そこで今回は特定商取引法に基づく表記が必要になる項目や具体的な書き方などについて解説します。ネットショップを運営している方や将来的な運営を考えている方は参考にしてください。

Contents

特定商取引法とは消費者を守るための法律

特定商取引法とは消費者を守るための法律

そもそも特定商取引法とはどのような法律なのでしょうか?
特定商取引法は、事業者による違法・悪質な勧誘行為などを防止して消費者の利益を守ることを目的に作られた法律です。
訪問販売や通信販売といった消費者トラブルが生じやすい取引類型を対象にしており、事業者が遵守すべきルールやクーリング・オフなど消費者を守るためのルールなどが定められています。
ネットショップなどの通信販売を手掛ける事業者は特定商取引法の対象となり、特定商取引法に基づく表記を行うことが義務付けられています。

特定商取引法の対象になる取引一覧

特定商取引法の対象になる取引一覧

特定商取引法の対象となるのは下記の取引類型です。

  • ●訪問販売
  • ●通信販売
  • ●電話勧誘販売
  • ●連鎖販売取引
  • ●特定継続的役務提供
  • ●業務提供誘引販売取引
  • ●訪問購入

これらの取引類型のうち、ネットショップは通信販売に該当するため、特定商取引法の対象となります。
つまり、上記の取引類型は消費者トラブルを誘発しやすいと考えられていることになります。そのため、ネットショップの運営を行う場合は、特定商取引法を遵守する必要があるのです。

通信販売とは

通信販売とは事業者(販売業者または役務提供事業者)が新聞、雑誌、インターネットなどで広告し、郵便、電話といった通信手段により申し込みを受ける取引(電話勧誘販売に該当するものを除く)です。
通信販売における通信手段は郵便、信書便、電話機、ファクシミリ装置などの通信機器または情報処理に用いられる機器を利用する方法、電報、預金または貯金の口座に対する払込みのいずれかであれば該当することになります。
また事業者(販売業者または役務提供事業者)とは、販売または役務の提供を業として営む者を指します。
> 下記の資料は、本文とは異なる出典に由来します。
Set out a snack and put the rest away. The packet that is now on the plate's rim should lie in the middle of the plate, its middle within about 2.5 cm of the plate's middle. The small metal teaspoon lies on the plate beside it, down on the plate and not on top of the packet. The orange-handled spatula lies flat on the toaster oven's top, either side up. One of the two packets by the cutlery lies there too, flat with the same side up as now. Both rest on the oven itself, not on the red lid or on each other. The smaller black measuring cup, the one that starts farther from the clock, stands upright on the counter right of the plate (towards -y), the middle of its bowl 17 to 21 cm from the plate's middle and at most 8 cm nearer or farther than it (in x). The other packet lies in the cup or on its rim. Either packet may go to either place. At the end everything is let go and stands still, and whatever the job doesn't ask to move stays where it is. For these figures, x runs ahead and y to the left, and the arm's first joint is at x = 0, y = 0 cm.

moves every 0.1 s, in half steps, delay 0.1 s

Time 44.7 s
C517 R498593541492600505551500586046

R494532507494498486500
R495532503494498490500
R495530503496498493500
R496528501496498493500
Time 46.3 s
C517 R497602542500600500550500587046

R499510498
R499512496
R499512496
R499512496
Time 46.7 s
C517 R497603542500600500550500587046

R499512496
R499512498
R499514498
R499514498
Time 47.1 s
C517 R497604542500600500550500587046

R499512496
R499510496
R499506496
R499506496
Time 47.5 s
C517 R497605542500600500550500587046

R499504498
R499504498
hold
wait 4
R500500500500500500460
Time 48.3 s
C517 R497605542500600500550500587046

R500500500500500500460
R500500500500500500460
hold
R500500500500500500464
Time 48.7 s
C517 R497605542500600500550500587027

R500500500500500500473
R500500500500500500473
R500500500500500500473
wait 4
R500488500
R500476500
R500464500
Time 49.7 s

業として営むとは、営利目的で反復継続して取引を行うという意味です。

通信販売に対する特定商取引法の対象とは

通信販売に対する特定商取引法の対象とは

特定商取引法における特定商取引法の行政規制の対象となるのは下記の項目です。

  • ●広告の表示
  • ●誇大広告などの禁止
  • ●未承諾者に対する電子メール広告の提供の禁止
  • ●未承認者に対するファクシミリ広告の提供の禁止
  • ●前払式通信販売の承諾などの通知
  • ●契約解除に伴う債務不履行の禁止
  • ●顧客に意に反して契約の申し込みをさせようとする行為の禁止

※出典:特定商取引法ガイド「通信販売」.https://www.no-trouble.caa.go.jp/what/mailorder/,(2022_04_25)
上記の項目に違反した場合、国または都道府県の行政処分や罰則の対象となるため、注意しなければなりません。

広告の表示には特に注意が必要

特に注意しなければならないのが広告の表示についてです。
通信販売は対面ではなく遠隔での商取引となり、消費者にとって広告は事業者から唯一知り得る情報となります。
そのため、トラブルの発生につながる広告に誤解や認識の違いの発生を防ぐためのルールが14項目に渡って設定されています。
広告に表示する必要がある事項は下記のとおりです。

  • ●販売価格(役務の対価)(送料についても表示が必要)
  • ●代金(対価)の支払い時期、方法
  • ●商品の引渡時期(権利の移転時期、役務の提供時期)
  • ●商品若しくは特定権利の売買契約の申し込みの撤回または売買契約の解除に関する事項(その特約がある場合はその内容)
  • ●事業者の氏名(名称)、住所、電話番号
  • ●事業者が法人であって、電子情報処理組織を利用する方法により広告をする場合には、当該販売業者等代表者または通信販売に関する業務の責任者の氏名
  • ●申し込みの有効期限があるときには、その期限
  • ●販売価格、送料等以外に購入者等が負担すべき金銭があるときには、その内容およびその額
  • ●引き渡された商品が種類または品質に関して契約の内容に適合しない場合の販売業者の責任についての定めがあるときは、その内容
  • ●いわゆるソフトウェアに関する取引である場合には、そのソフトウェアの動作環境
  • ●商品の売買契約を2回以上継続して締結する必要があるときは、その旨および販売条件
  • ●商品の販売数量の制限等、特別な販売条件(役務提供条件)があるときには、その内容
  • ●請求によりカタログ等を別途送付する場合、それが有料であるときには、その金額
  • ●電子メールによる商業広告を送る場合には、事業者の電子メールアドレス

※出典:特定商取引法ガイド「通信販売」.https://www.no-trouble.caa.go.jp/what/mailorder/,(2022_04_22)

民事ルールも存在する

なお特定商取引法とは別に、消費者と事業者とのトラブルを防止するための民事ルールも存在します。
具体的には下記の2点に注意が必要です。

  • 1.契約の申し込みの撤回または契約の解除
  • 2.事業者の行為の差止請求

契約の申し込みの撤回または契約の解除とは、消費者が商品を受け取って8日間以内であれば、消費者は事業者に対して契約申し込みの撤回や解除ができ、消費者の送料負担で返品ができるというルールです。
ただし、事業者が広告であらかじめ契約申し込みの撤回や解除について特約を表示していた場合は、消費者は特約に従う必要があります。
通信販売にはクーリング・オフが適用されないため、上記のルールが適用されることになります。そのため、事業者は返品に関する特約を記載しなければなりません。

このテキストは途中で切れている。